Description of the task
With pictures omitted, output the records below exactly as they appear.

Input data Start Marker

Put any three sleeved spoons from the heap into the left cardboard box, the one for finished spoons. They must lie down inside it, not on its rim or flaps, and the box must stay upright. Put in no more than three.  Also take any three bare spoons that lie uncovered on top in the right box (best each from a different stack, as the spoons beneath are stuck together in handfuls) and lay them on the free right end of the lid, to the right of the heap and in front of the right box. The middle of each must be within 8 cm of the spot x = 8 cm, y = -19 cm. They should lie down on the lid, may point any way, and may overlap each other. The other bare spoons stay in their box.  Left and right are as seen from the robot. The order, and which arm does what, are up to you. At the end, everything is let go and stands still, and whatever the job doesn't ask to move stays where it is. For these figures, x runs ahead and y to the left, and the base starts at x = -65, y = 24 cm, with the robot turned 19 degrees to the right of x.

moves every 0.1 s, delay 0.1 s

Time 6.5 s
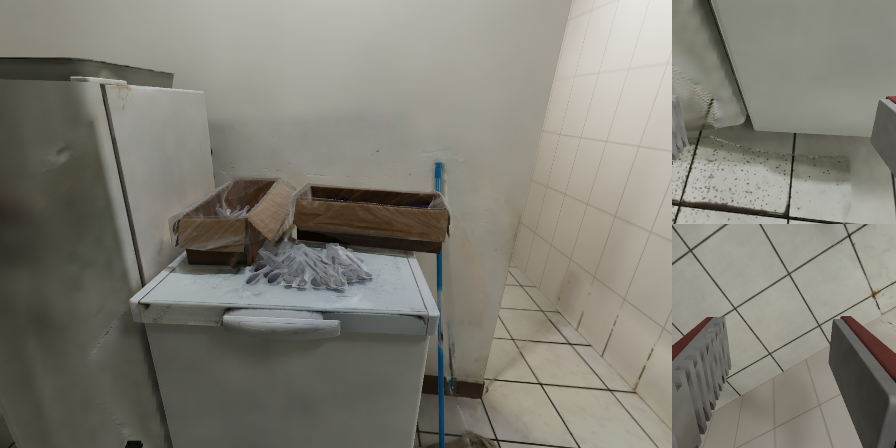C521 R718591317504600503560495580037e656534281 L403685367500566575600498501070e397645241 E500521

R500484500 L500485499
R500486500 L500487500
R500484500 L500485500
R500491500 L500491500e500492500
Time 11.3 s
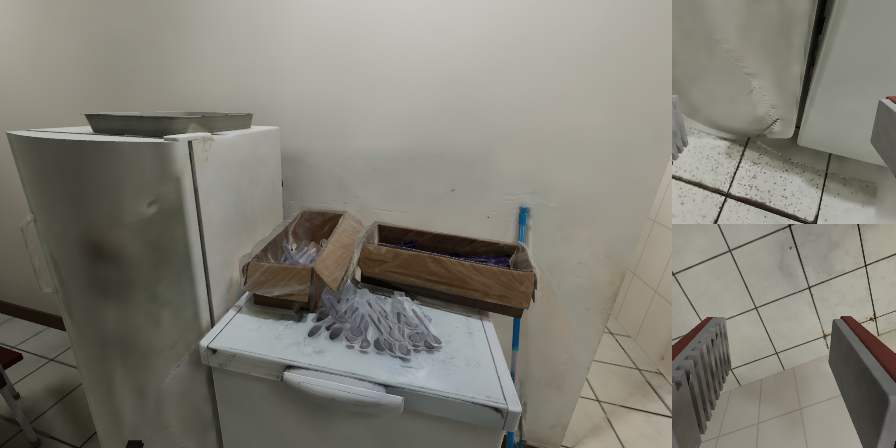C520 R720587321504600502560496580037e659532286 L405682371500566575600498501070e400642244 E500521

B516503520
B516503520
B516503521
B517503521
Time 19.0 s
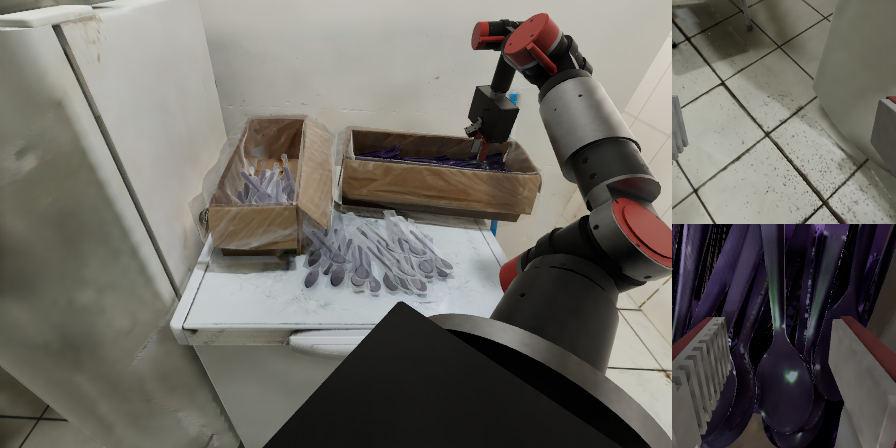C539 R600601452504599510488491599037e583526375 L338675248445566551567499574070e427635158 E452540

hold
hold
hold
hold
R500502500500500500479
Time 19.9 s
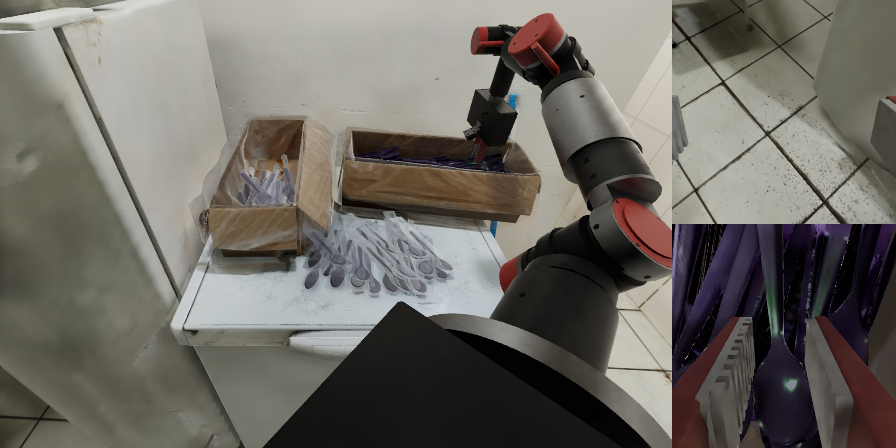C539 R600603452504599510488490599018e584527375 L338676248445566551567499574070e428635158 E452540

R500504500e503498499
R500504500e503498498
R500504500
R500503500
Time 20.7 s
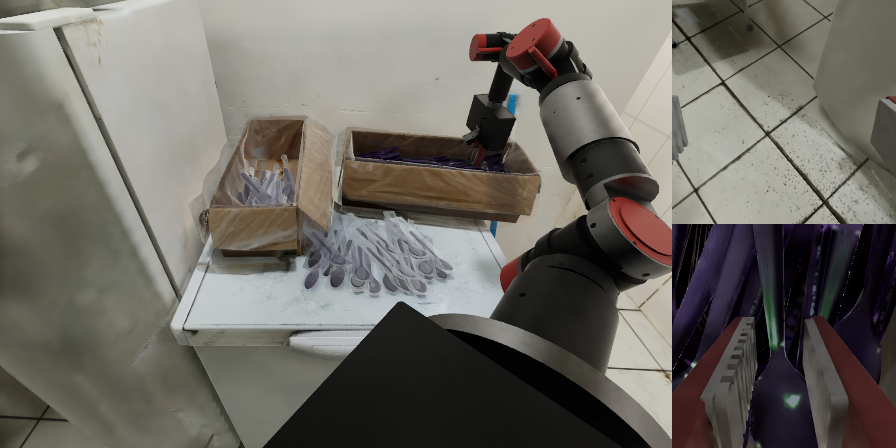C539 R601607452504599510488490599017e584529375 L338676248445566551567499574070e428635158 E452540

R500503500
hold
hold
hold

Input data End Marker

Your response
Put any three sleeved spoons from the heap into the left cardboard box, the one for finished spoons. They must lie down inside it, not on its rim or flaps, and the box must stay upright. Put in no more than three.  Also take any three bare spoons that lie uncovered on top in the right box (best each from a different stack, as the spoons beneath are stuck together in handfuls) and lay them on the free right end of the lid, to the right of the heap and in front of the right box. The middle of each must be within 8 cm of the spot x = 8 cm, y = -19 cm. They should lie down on the lid, may point any way, and may overlap each other. The other bare spoons stay in their box.  Left and right are as seen from the robot. The order, and which arm does what, are up to you. At the end, everything is let go and stands still, and whatever the job doesn't ask to move stays where it is. For these figures, x runs ahead and y to the left, and the base starts at x = -65, y = 24 cm, with the robot turned 19 degrees to the right of x.

moves every 0.1 s, delay 0.1 s

Time 6.5 s
C521 R718591317504600503560495580037e656534281 L403685367500566575600498501070e397645241 E500521

R500484500 L500485499
R500486500 L500487500
R500484500 L500485500
R500491500 L500491500e500492500
Time 11.3 s
C520 R720587321504600502560496580037e659532286 L405682371500566575600498501070e400642244 E500521

B516503520
B516503520
B516503521
B517503521
Time 19.0 s
C539 R600601452504599510488491599037e583526375 L338675248445566551567499574070e427635158 E452540

hold
hold
hold
hold
R500502500500500500479
Time 19.9 s
C539 R600603452504599510488490599018e584527375 L338676248445566551567499574070e428635158 E452540

R500504500e503498499
R500504500e503498498
R500504500
R500503500
Time 20.7 s
C539 R601607452504599510488490599017e584529375 L338676248445566551567499574070e428635158 E452540

R500503500
hold
hold
hold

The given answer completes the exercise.